Our labels are categorical and we use a one-hot encoding.

def to_one_hot(index, n):

    assert torch.max(index).item() < n

    if index.dim() == 1:
        index = index.unsqueeze(1)
    onehot = torch.zeros(index.size(0), n).to(index.device)
    onehot.scatter_(1, index, 1)
    
    return onehot

This is the main part. The images, once flattened, have size 784. We use 256 hidden nodes in the first dense layer, which is connected to a dense layer to predict the means $\mu$ and the standard deviations $\sigma$. As $\sigma > 0$, we rather use $\log \sigma^2$, which is defined on the whole real axis.

class VariationalEncoder(nn.Module):
    
    def __init__(self, latent_dims, num_labels):
        super().__init__()
        self.linear = nn.Linear(784 + num_labels, 256)
        self.linear_mu = nn.Linear(256, latent_dims)
        self.linear_sigma = nn.Linear(256, latent_dims)
        self.num_labels = num_labels
        
        self.N = torch.distributions.Normal(0, 1)
        if device == 'cuda':
            self.N.loc = self.N.loc.cuda() # hack to get sampling on the GPU
            self.N.scale = self.N.scale.cuda()

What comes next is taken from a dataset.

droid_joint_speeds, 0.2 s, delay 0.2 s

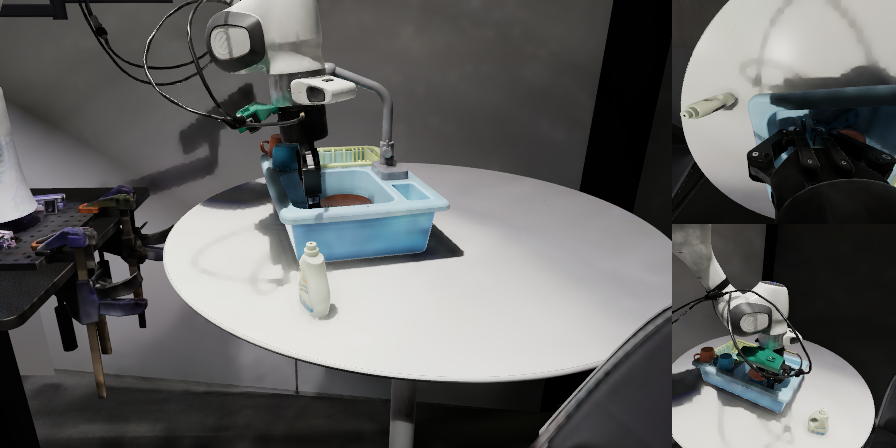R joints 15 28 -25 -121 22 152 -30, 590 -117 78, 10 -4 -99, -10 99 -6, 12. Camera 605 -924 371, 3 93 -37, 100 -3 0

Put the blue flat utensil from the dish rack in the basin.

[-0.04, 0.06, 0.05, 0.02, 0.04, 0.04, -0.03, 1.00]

    def forward(self, x, c):
        x = torch.flatten(x, start_dim=1)
        c = to_one_hot(c, self.num_labels)
        x = torch.cat((x, c), dim=1)
        x = F.relu(self.linear(x))
        mu =  self.linear_mu(x)
        sigma = torch.exp(self.linear_sigma(x))
        z = mu + sigma * self.N.sample(mu.shape)
        kl = (sigma**2 + mu**2 - torch.log(sigma) - 1/2).sum()
        return z, kl

The decoder is similar and takes in input the encodings as well as the digit c.

class Decoder(nn.Module):
    
    def __init__(self, latent_dims, num_labels):
        super(Decoder, self).__init__()
        self.linear1 = nn.Linear(latent_dims + num_labels, 256)
        self.linear2 = nn.Linear(256, 784)
        self.num_labels = num_labels

    def forward(self, z, c):
        c = to_one_hot(c, self.num_labels)
        z = torch.cat((z, c), dim=1)
        z = torch.sigmoid(self.linear1(z))
        z = torch.sigmoid(self.linear2(z))
        return z.reshape((-1, 1, 28, 28))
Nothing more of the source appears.